でも、実はカメラ初心者にも関係があります。
例えば、
夜景をもっときれいに撮りたい
子どもやペットの写真を撮りたい
旅行先で景色をきれいに残したい
SNS用の写真や動画にこだわりたい
という人には、十分メリットがあります。
専門的な知識がなくても、iPhoneの自動撮影機能を使いながら、必要なときだけ撮影を調整できるからです。
一方で、
「写真はいつもサッと撮るだけ」
「カメラ設定は触りたくない」
という人なら、可変絞りだけを理由に買い替える必要はないかもしれません。
自分がどれくらいカメラを使うかで判断するのがよさそうです。
まとめ|可変絞りはiPhoneカメラの新しい進化ポイント
今回話題になっている「可変絞り」を簡単にまとめると、カメラに入る光の量を撮影シーンに合わせて調整できる機能です。

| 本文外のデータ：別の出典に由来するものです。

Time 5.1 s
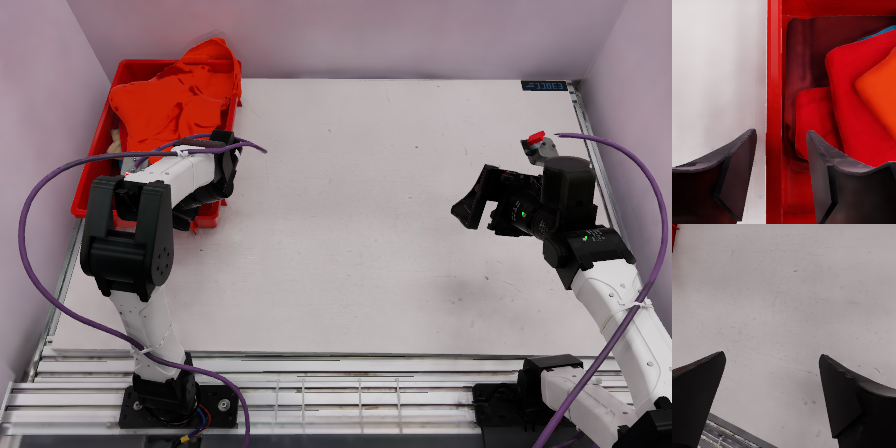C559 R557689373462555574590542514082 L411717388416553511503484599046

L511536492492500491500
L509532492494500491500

iPhone 18 ProとiPhone 18 Pro Maxでは、新しい48MP Fusionメインカメラが可変絞りに対応しました。
主なポイントは、
- 暗い場所での撮影性能に期待できる
- 写真の表現をより細かく調整できる
- 被写界深度のコントロールの幅が広がる
- 写真だけでなく動画撮影でも活用できる
- ƒ/1.48からƒ/4.0まで4段階に対応している
という点です。
iPhoneはこれまで、ソフトウェアの力で誰でも簡単にきれいな写真を撮れる方向へ進化してきました。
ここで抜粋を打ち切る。